The Heartport Thoracic Surgical Trocars combine the same functions as the individual predicate devices into a single device. Heartport Thoracic Surgical Trocars may be used with the Heartport Oval Light accessory device to provide illumination to the surgical site.
Non-Clinical Test Results:
Performance
The Heartport Thoracic Surgical Trocar was evaluated in vitro for performance including compatibility with endoscopic instruments and suture organization ability. In addition, the Thoracic Surgical Trocar was evaluated during in vivo studies. Performance testing demonstrated that the Heartport Surgical Thoracic Trocar was safe and effective, while meeting the anticipated clinical requirements for its intended use.
Biocompatibility
The materials used to fabricate the Heartport Thoracic Surgical Trocar and Oval Light are the same as, and in most cases identical to, the predicate devices.
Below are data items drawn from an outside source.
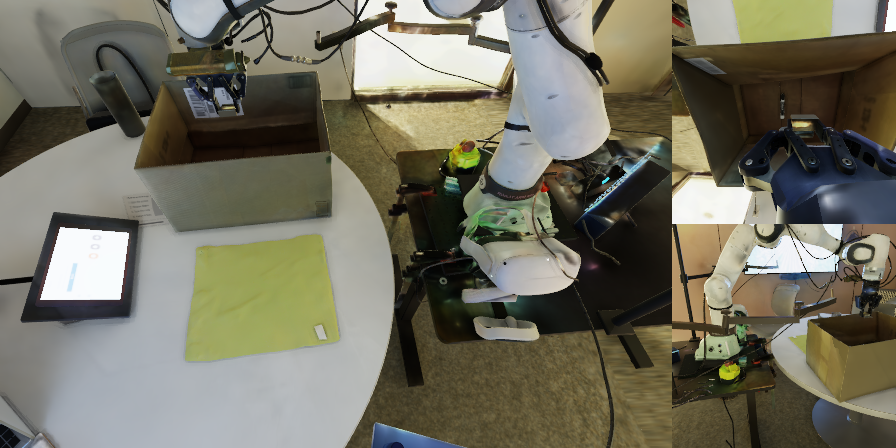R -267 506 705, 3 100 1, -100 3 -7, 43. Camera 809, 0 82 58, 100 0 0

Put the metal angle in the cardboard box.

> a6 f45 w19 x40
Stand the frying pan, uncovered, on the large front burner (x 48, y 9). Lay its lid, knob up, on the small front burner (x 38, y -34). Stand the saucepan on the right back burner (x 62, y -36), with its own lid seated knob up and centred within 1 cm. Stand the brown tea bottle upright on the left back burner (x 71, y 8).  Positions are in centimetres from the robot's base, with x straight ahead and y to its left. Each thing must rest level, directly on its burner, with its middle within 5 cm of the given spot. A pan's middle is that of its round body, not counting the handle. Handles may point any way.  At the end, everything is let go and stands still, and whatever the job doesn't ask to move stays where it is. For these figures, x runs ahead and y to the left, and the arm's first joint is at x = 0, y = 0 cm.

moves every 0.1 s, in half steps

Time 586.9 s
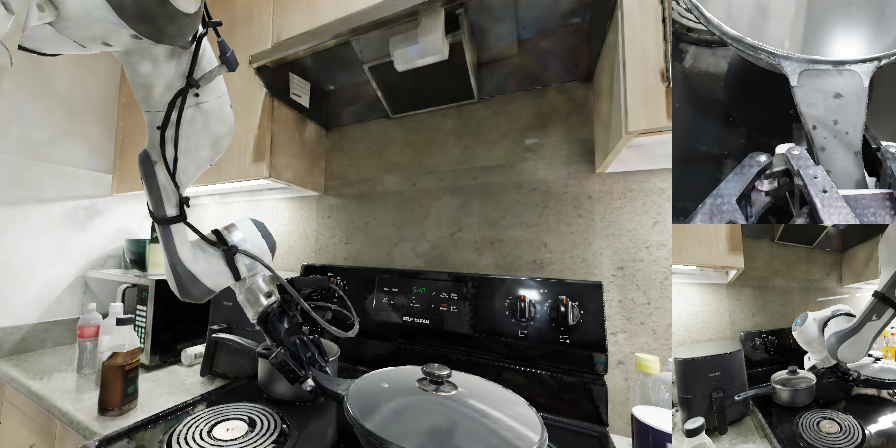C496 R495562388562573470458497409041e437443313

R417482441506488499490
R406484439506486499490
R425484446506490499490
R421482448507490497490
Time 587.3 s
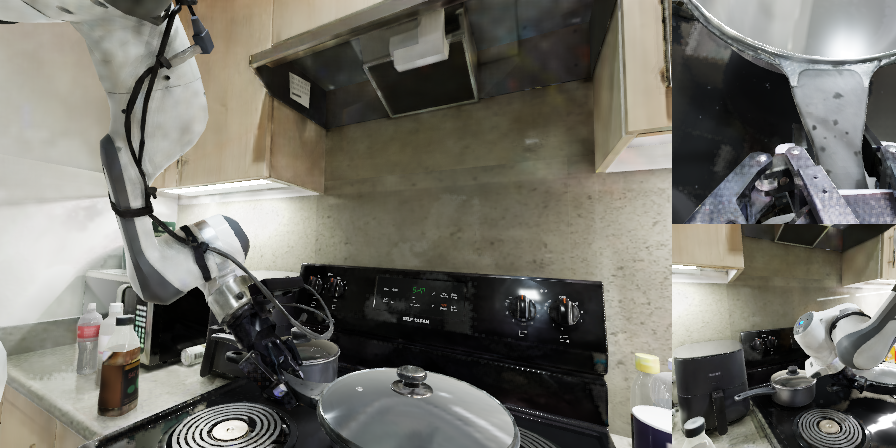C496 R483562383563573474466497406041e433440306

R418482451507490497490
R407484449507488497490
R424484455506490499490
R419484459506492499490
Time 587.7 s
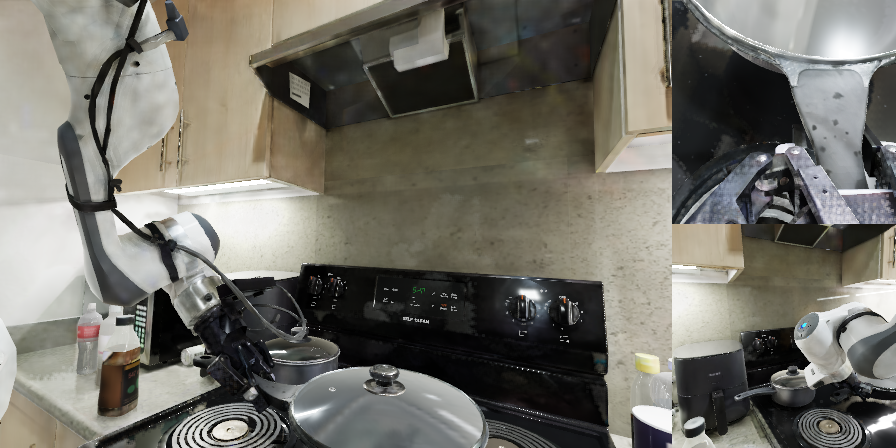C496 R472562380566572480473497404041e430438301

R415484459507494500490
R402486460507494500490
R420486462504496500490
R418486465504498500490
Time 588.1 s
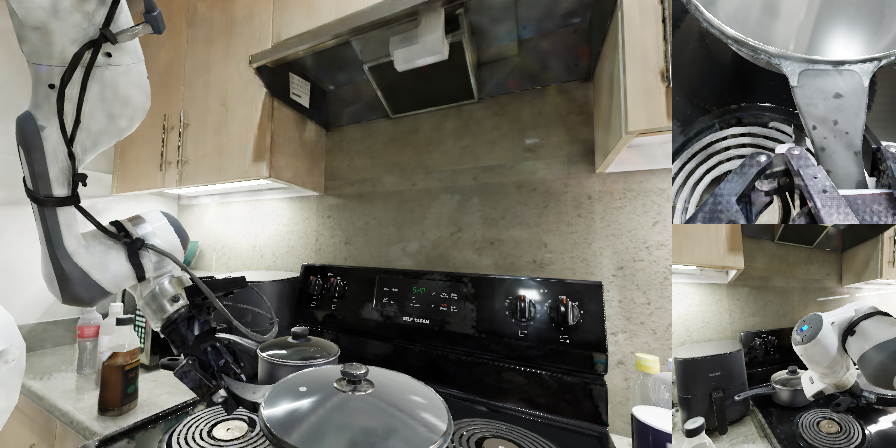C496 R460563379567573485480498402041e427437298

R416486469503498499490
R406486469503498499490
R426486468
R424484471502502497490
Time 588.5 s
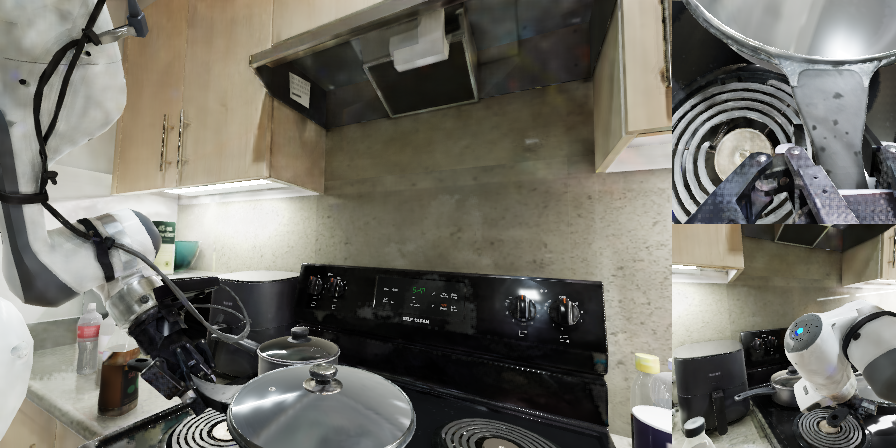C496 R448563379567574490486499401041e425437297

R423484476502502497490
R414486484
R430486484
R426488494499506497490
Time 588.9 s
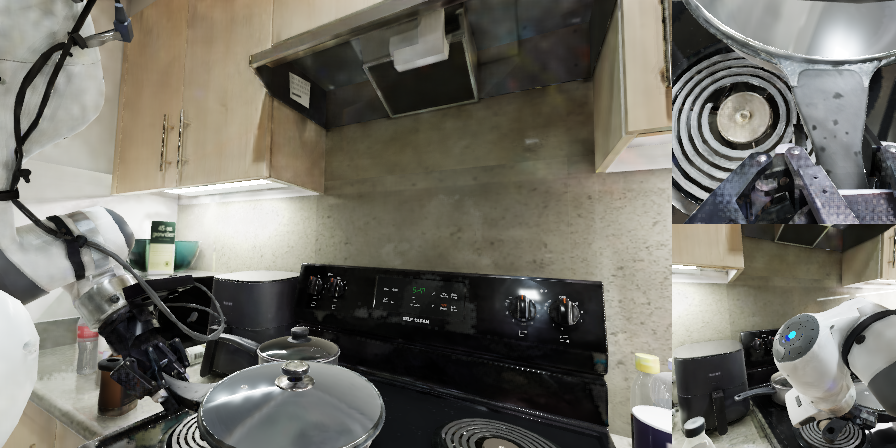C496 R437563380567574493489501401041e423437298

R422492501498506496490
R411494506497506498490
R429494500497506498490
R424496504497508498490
The materials used in the Heartport Thoracic Surgical Trocar and Oval Light have proven biocompatibility.
Summary:
Based on the intended use, product information, performance and biocompatibility data provided in this Notification, Heartport Thoracic Surgical Trocars have been shown to be substantially equivalent to currently marketed predicate devices.